Traditional Japanese tea ceremony ‘served’ in English

Tea bowl and utensils.| Photo courtesy of Maiko Behr

Tea bowl and utensils.| Photo courtesy of Maiko Behr

Maiko Behr, a Japanese tea ceremony expert who teaches tea ceremony workshops to English speakers at the Nikkei National Museum and Cultural Centre, has been holding tea ceremony workshops at the Nikkei Centre since the summer of 2013. This September, she will be giving her 14th workshop.

I participated in the Tea Ceremony Club at the Nikkei Centre, which is held in Japanese, and I felt that it was important to offer the opportunity to learn about tea ceremonies to English speakers as well,” says Behr.

The workshops can accommodate individuals interested in taking one class.

“Participants can take the workshop just once or they can come back as many times as they want and learn something new each time,” says Behr. “Each session is a self-contained unit so it is not necessary to attend them in a particular sequence and participants can choose the topics that are most interesting to them personally.”

Nature’s place in the ceremony

Behr teaches a different workshop monthly to fit to the season. Each workshop surrounding the practice of Japanese tea ceremonies differs from one another by focusing on different aspects of the cultural art and history.

“A keen awareness of the changing of the seasons and the passing of time is a fundamental attribute of Japanese traditional culture in general and it is critical to the appreciation of Japanese tea ceremony,” Behr explains.

Through the workshops, students learn the guidelines of how to properly drink tea in a ceremonial setting as well as how to make the experience unique for all involved. In particular, the here and now aspect of tea ceremonies is very present in Behr’s seasonal workshops where she teaches how to live in the moment.

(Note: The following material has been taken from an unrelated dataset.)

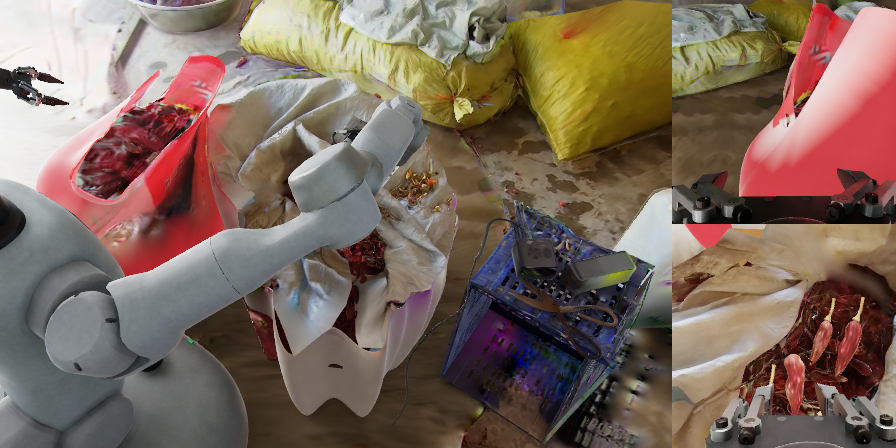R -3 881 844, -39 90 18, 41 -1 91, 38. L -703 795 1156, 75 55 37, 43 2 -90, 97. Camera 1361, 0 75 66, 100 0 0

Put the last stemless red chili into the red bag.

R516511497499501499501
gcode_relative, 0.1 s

“For [Japanese tea ceremonies], the changing of the seasons is extremely important because nature is always around us, but it is also always changing, drawing attention to those constant changes in nature,” says Behr. “We are able to appreciate the uniqueness of the current moment.”

Diverse interests

The idea of taking a tea ceremony workshop is attractive to many different people for many different reasons.

“Some people just love drinking tea and want to sample the matcha teas and sweets. Some people are interested in wearing kimonos. Some people are interested in samurai history. Some people love Japanese culture in general and want to learn more about it,” says Behr.

The list of motivations to take a workshop like this goes on and on, but all reasons are related to the art of the tea ceremony.

“Even when people come from very different entry points, they often find that there is much more to the practice of tea than they realized and the more they learn about it the broader their interest becomes,” says Behr.

Through taking Behr’s workshops, people are often surprised by how much there is to learn about the art of tea.

“Although I think that each person takes away something different from the workshops, one common response is that people are always amazed at how much more complex the art form is than they expected,” adds Behr.

Discussing the art of the tea ceremony and the thematic content is always interesting, finds Behr, but what tends to be more significant is the tranquil experience of sitting in the tea room.

“[It] has a contemplative effect that grounds us and focuses our senses on the present, creating a period of calm and mindfulness of our surroundings that is a small but welcome escape from our otherwise hectic day-to-day lives,” says Behr.


Maiko Behr’s series of workshops begins with Otsukimi (Moon-Viewing Tea) on Sunday, Sept. 13.